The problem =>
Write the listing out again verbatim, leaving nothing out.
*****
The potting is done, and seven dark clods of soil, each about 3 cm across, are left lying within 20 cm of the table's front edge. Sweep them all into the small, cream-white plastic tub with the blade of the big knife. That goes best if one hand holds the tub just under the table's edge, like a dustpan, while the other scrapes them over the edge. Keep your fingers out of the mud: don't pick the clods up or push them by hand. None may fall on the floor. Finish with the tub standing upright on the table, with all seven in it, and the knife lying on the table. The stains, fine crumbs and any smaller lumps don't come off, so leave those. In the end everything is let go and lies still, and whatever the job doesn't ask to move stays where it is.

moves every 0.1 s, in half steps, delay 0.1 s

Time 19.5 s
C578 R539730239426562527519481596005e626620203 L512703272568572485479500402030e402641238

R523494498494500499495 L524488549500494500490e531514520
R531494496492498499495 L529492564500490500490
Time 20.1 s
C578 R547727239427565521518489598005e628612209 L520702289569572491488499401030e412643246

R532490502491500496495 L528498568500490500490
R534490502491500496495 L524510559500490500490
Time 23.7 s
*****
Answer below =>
The potting is done, and seven dark clods of soil, each about 3 cm across, are left lying within 20 cm of the table's front edge. Sweep them all into the small, cream-white plastic tub with the blade of the big knife. That goes best if one hand holds the tub just under the table's edge, like a dustpan, while the other scrapes them over the edge. Keep your fingers out of the mud: don't pick the clods up or push them by hand. None may fall on the floor. Finish with the tub standing upright on the table, with all seven in it, and the knife lying on the table. The stains, fine crumbs and any smaller lumps don't come off, so leave those. In the end everything is let go and lies still, and whatever the job doesn't ask to move stays where it is.

moves every 0.1 s, in half steps, delay 0.1 s

Time 19.5 s
C578 R539730239426562527519481596005e626620203 L512703272568572485479500402030e402641238

R523494498494500499495 L524488549500494500490e531514520
R531494496492498499495 L529492564500490500490
Time 20.1 s
C578 R547727239427565521518489598005e628612209 L520702289569572491488499401030e412643246

R532490502491500496495 L528498568500490500490
R534490502491500496495 L524510559500490500490
Time 23.7 s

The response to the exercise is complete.